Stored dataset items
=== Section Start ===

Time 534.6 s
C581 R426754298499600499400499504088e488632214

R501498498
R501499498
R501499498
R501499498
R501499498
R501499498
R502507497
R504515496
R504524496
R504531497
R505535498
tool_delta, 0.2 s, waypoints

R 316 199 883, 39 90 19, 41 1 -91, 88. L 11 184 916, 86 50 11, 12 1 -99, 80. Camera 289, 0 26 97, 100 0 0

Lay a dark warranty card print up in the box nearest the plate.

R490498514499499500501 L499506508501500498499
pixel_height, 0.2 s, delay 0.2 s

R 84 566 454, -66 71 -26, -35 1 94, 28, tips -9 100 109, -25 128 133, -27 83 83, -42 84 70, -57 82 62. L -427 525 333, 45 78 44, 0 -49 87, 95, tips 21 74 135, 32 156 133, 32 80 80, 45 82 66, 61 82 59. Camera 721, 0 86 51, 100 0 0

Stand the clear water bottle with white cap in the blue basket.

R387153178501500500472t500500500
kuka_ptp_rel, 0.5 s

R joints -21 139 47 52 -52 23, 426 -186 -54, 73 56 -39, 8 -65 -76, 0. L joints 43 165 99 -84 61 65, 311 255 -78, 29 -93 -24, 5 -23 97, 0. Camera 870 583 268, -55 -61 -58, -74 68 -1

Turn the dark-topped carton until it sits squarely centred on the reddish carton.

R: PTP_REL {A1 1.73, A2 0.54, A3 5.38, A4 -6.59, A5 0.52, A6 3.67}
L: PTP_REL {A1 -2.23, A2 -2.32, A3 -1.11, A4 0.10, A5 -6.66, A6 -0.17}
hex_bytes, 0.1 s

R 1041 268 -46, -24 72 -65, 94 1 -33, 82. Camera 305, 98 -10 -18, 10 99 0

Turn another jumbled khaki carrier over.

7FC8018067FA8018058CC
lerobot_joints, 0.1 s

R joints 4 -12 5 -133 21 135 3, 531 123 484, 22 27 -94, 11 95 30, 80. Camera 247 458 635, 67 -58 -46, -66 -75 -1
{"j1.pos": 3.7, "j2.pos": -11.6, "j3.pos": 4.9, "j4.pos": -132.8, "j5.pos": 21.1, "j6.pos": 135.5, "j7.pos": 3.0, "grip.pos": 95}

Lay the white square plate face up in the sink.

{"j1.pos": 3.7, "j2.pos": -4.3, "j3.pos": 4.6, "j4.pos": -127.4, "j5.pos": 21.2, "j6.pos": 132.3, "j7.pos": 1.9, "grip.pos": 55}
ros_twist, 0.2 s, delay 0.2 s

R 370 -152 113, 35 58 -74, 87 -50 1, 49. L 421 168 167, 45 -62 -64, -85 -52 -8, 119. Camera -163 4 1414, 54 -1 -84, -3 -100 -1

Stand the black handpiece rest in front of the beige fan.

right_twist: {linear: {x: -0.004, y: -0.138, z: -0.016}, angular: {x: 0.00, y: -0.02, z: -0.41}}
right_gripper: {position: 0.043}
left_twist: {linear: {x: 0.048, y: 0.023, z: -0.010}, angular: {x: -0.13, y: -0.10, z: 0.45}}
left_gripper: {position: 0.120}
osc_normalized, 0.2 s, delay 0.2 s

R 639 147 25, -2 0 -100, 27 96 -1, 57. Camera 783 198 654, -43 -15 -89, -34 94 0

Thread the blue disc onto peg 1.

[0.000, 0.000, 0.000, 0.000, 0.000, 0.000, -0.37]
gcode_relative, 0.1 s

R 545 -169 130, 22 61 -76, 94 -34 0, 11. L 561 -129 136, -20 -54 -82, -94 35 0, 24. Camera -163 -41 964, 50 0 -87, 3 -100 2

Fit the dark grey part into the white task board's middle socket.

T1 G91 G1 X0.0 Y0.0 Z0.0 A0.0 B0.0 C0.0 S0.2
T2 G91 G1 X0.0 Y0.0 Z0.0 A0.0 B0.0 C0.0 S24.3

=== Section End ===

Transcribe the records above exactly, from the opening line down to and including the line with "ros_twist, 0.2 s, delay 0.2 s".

Time 534.6 s
C581 R426754298499600499400499504088e488632214

R501498498
R501499498
R501499498
R501499498
R501499498
R501499498
R502507497
R504515496
R504524496
R504531497
R505535498
tool_delta, 0.2 s, waypoints

R 316 199 883, 39 90 19, 41 1 -91, 88. L 11 184 916, 86 50 11, 12 1 -99, 80. Camera 289, 0 26 97, 100 0 0

Lay a dark warranty card print up in the box nearest the plate.

R490498514499499500501 L499506508501500498499
pixel_height, 0.2 s, delay 0.2 s

R 84 566 454, -66 71 -26, -35 1 94, 28, tips -9 100 109, -25 128 133, -27 83 83, -42 84 70, -57 82 62. L -427 525 333, 45 78 44, 0 -49 87, 95, tips 21 74 135, 32 156 133, 32 80 80, 45 82 66, 61 82 59. Camera 721, 0 86 51, 100 0 0

Stand the clear water bottle with white cap in the blue basket.

R387153178501500500472t500500500
kuka_ptp_rel, 0.5 s

R joints -21 139 47 52 -52 23, 426 -186 -54, 73 56 -39, 8 -65 -76, 0. L joints 43 165 99 -84 61 65, 311 255 -78, 29 -93 -24, 5 -23 97, 0. Camera 870 583 268, -55 -61 -58, -74 68 -1

Turn the dark-topped carton until it sits squarely centred on the reddish carton.

R: PTP_REL {A1 1.73, A2 0.54, A3 5.38, A4 -6.59, A5 0.52, A6 3.67}
L: PTP_REL {A1 -2.23, A2 -2.32, A3 -1.11, A4 0.10, A5 -6.66, A6 -0.17}
hex_bytes, 0.1 s

R 1041 268 -46, -24 72 -65, 94 1 -33, 82. Camera 305, 98 -10 -18, 10 99 0

Turn another jumbled khaki carrier over.

7FC8018067FA8018058CC
lerobot_joints, 0.1 s

R joints 4 -12 5 -133 21 135 3, 531 123 484, 22 27 -94, 11 95 30, 80. Camera 247 458 635, 67 -58 -46, -66 -75 -1
{"j1.pos": 3.7, "j2.pos": -11.6, "j3.pos": 4.9, "j4.pos": -132.8, "j5.pos": 21.1, "j6.pos": 135.5, "j7.pos": 3.0, "grip.pos": 95}

Lay the white square plate face up in the sink.

{"j1.pos": 3.7, "j2.pos": -4.3, "j3.pos": 4.6, "j4.pos": -127.4, "j5.pos": 21.2, "j6.pos": 132.3, "j7.pos": 1.9, "grip.pos": 55}
ros_twist, 0.2 s, delay 0.2 s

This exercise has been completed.